Starship Ragnarok Read online




  Acknowledgements

  It took me ten years to get up the courage to begin as a self-published author of SF/F. If I had known there were so many generous and talented people out there willing to help me, I might have started sooner. I can’t name everyone here who has kept me going—if you’ve left me a review or comment, if you’ve given me a thumbs up on Facebook or liked my page, you’re one of them.

  But I do want to name the individual members of my beta reading team, without whom this book would be much less coherent and far worse spelled. Thank you so much to Sarah Liu, Barbara Harrison, Simon Ball and Grady Murray. You are stars!

  CHAPTER ONE

  Portents on the edge of the galaxy

  Prologue

  The cabin lights flickered. Dezba’s heart made a swoop and lurch under her breastbone as if it was knocking to get out. In a spaceship, with vacuum outside and seven backup systems that all had to be interrupted at once for failure to occur, the tiny twinkle was like having the earth shake beneath her.

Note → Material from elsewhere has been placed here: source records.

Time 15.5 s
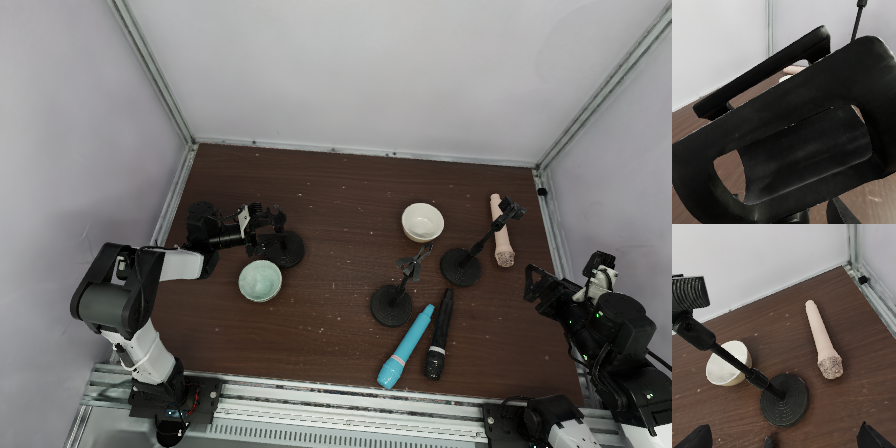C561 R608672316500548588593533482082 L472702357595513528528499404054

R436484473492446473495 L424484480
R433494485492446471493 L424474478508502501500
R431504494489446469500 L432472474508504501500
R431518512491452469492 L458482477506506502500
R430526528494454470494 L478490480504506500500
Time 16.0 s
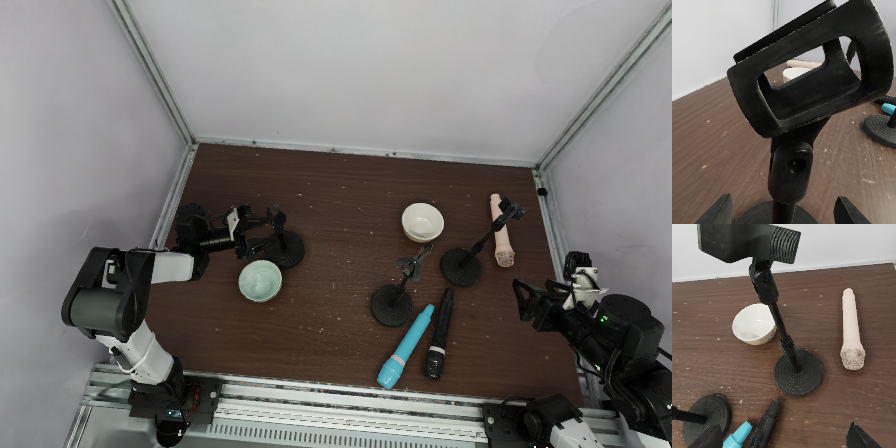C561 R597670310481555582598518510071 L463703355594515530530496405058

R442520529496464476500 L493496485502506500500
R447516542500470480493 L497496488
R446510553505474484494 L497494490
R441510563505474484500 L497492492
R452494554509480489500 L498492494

  She opened up all the engineering diagnostics, but they read in the normal ranges. Nothing to suggest imminent catastrophic failure. The engine’s reactor bottle was sound, they were not about to explode into a blazing but short lived sun.

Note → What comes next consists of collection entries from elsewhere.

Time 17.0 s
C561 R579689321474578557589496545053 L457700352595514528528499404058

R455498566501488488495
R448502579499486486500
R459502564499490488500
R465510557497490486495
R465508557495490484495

  “Report,” Captain Joely barked.

  “Nothing from engineering sir,” Dezba answered as professionally as she could. “All the readouts are good. Connecting with the chief now.” She opened a window to talk to the engineering chief, a fierce little Irishwoman with flaming red hair.

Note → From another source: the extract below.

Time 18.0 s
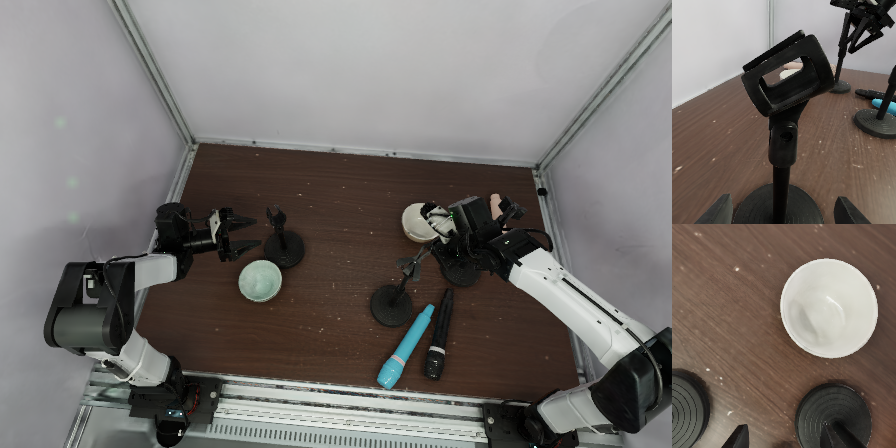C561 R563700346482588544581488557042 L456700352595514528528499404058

  “Don’t bother me now,” the chief said, not even looking in Dezba’s direction.

  “Are we or are we not under attack?” Captain Joely snapped, buckling the restraints closed on his chair.

  Attack? The thought of being attacked had not occurred to Dezba. They were hauling ice to the new colony on Hamza III, which had chosen to settle on a bare moon for religious reasons. The galaxy had been at peace for five hundred years, and though there were sometimes local wars, or smuggling operations that turned to violence and piracy, for the most part no one was shooting at one another.

  In the event of a grievance, a government Inquisitor would be sent and a report drawn up, after which a genuine attempt to address the problems and come to a mutually beneficial solution would be made.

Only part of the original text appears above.